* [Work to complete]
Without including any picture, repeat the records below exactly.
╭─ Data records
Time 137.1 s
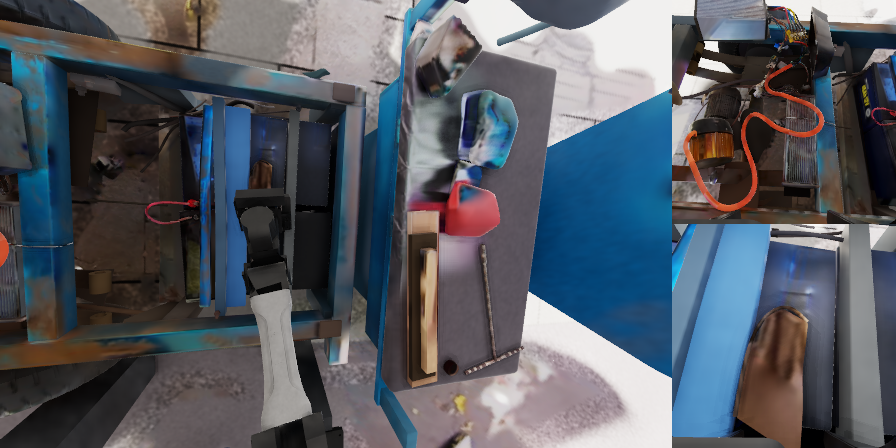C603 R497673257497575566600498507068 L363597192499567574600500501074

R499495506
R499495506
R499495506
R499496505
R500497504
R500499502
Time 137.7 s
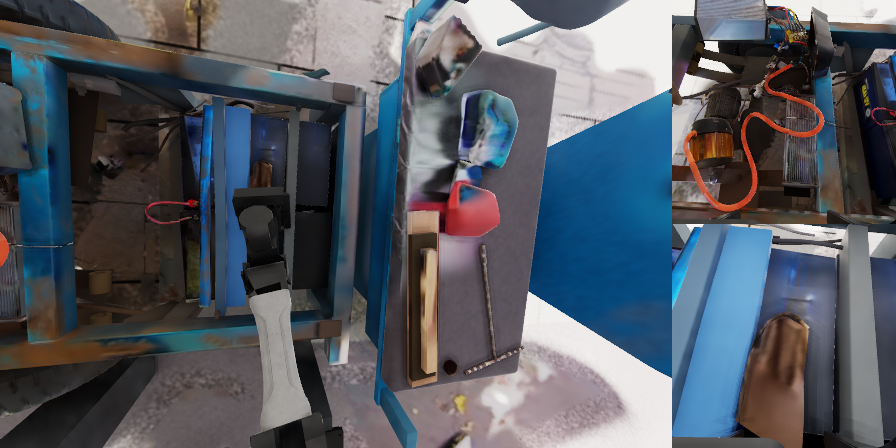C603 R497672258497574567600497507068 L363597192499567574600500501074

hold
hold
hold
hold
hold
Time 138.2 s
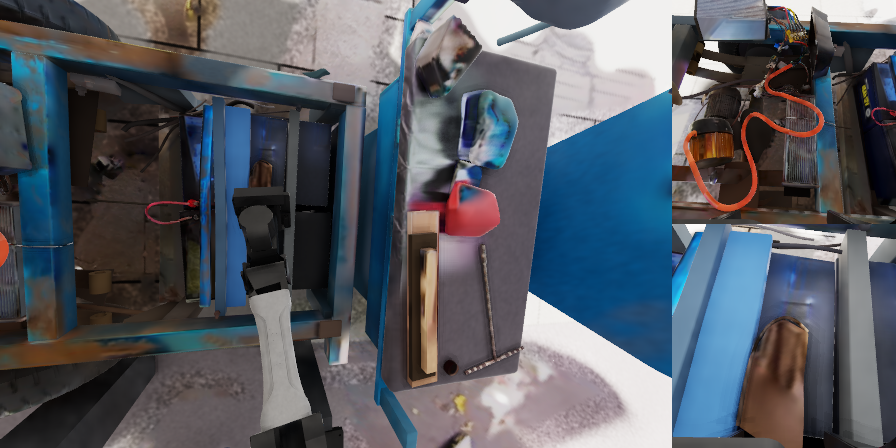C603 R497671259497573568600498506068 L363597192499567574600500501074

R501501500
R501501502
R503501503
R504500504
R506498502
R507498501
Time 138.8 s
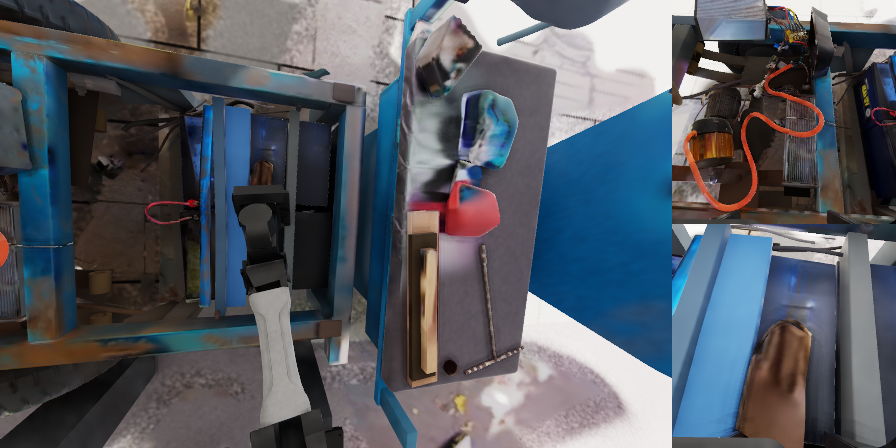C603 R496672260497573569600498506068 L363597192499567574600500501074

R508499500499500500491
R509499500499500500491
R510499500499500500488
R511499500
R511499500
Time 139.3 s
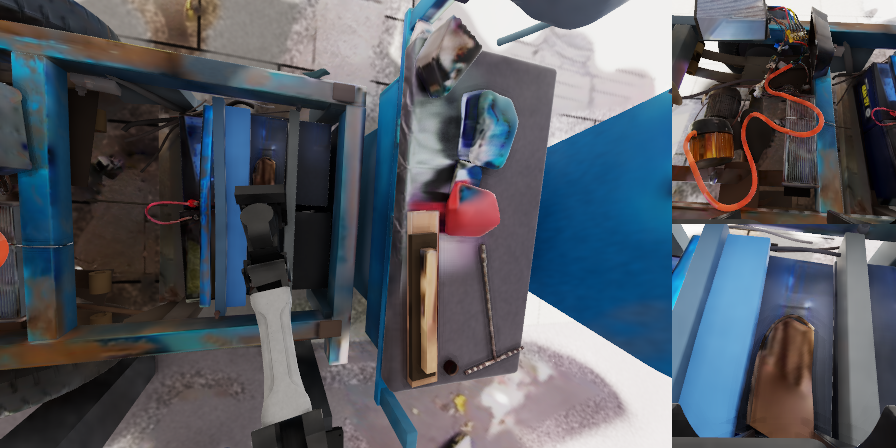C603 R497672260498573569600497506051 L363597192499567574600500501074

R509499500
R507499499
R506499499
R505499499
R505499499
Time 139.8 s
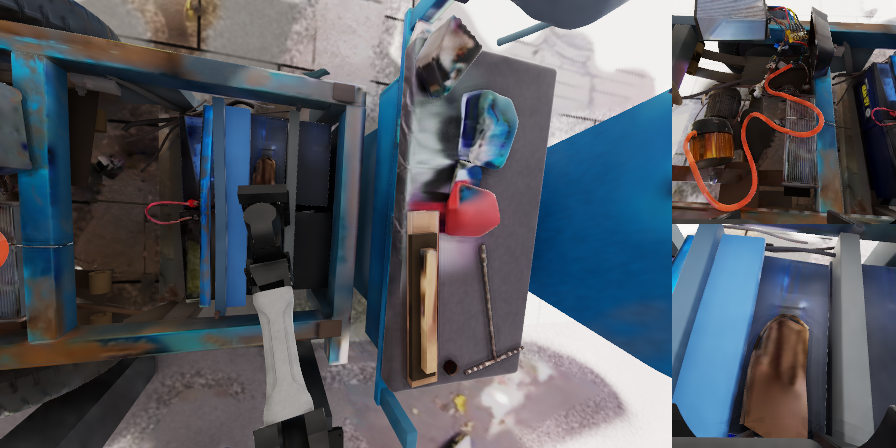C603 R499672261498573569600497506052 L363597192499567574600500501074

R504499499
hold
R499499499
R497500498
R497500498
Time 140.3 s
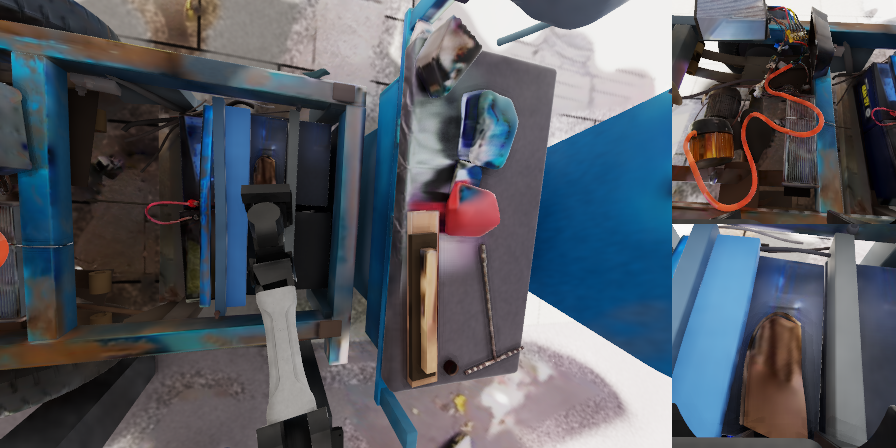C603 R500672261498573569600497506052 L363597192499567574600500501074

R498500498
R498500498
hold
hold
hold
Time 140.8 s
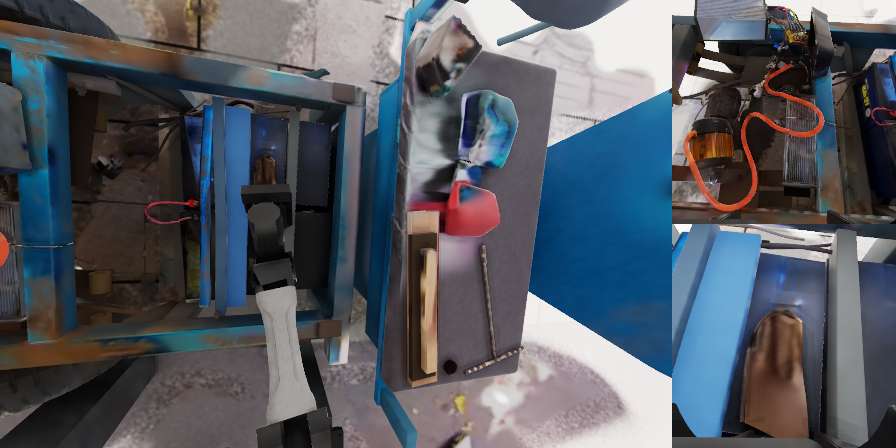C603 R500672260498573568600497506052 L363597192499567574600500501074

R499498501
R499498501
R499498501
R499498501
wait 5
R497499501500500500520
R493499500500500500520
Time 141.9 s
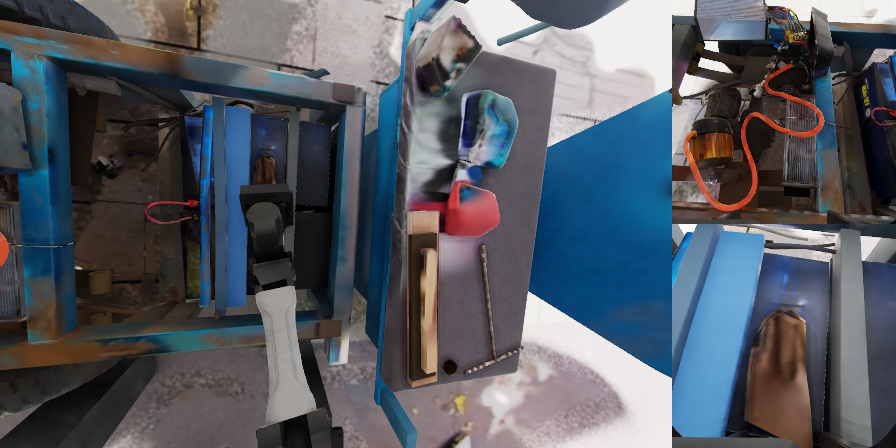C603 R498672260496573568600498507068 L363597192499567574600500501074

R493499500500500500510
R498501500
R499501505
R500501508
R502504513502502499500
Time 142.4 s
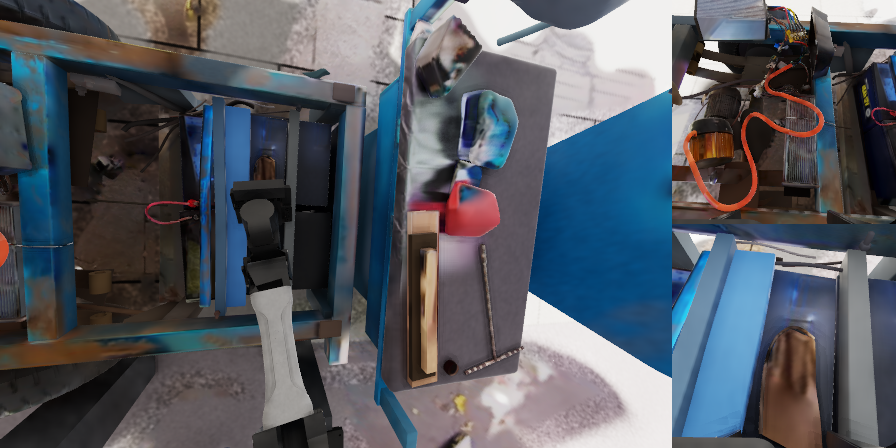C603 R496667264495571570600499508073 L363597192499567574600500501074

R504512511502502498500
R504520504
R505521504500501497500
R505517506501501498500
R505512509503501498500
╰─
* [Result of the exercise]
Time 137.1 s
C603 R497673257497575566600498507068 L363597192499567574600500501074

R499495506
R499495506
R499495506
R499496505
R500497504
R500499502
Time 137.7 s
C603 R497672258497574567600497507068 L363597192499567574600500501074

hold
hold
hold
hold
hold
Time 138.2 s
C603 R497671259497573568600498506068 L363597192499567574600500501074

R501501500
R501501502
R503501503
R504500504
R506498502
R507498501
Time 138.8 s
C603 R496672260497573569600498506068 L363597192499567574600500501074

R508499500499500500491
R509499500499500500491
R510499500499500500488
R511499500
R511499500
Time 139.3 s
C603 R497672260498573569600497506051 L363597192499567574600500501074

R509499500
R507499499
R506499499
R505499499
R505499499
Time 139.8 s
C603 R499672261498573569600497506052 L363597192499567574600500501074

R504499499
hold
R499499499
R497500498
R497500498
Time 140.3 s
C603 R500672261498573569600497506052 L363597192499567574600500501074

R498500498
R498500498
hold
hold
hold
Time 140.8 s
C603 R500672260498573568600497506052 L363597192499567574600500501074

R499498501
R499498501
R499498501
R499498501
wait 5
R497499501500500500520
R493499500500500500520
Time 141.9 s
C603 R498672260496573568600498507068 L363597192499567574600500501074

R493499500500500500510
R498501500
R499501505
R500501508
R502504513502502499500
Time 142.4 s
C603 R496667264495571570600499508073 L363597192499567574600500501074

R504512511502502498500
R504520504
R505521504500501497500
R505517506501501498500
R505512509503501498500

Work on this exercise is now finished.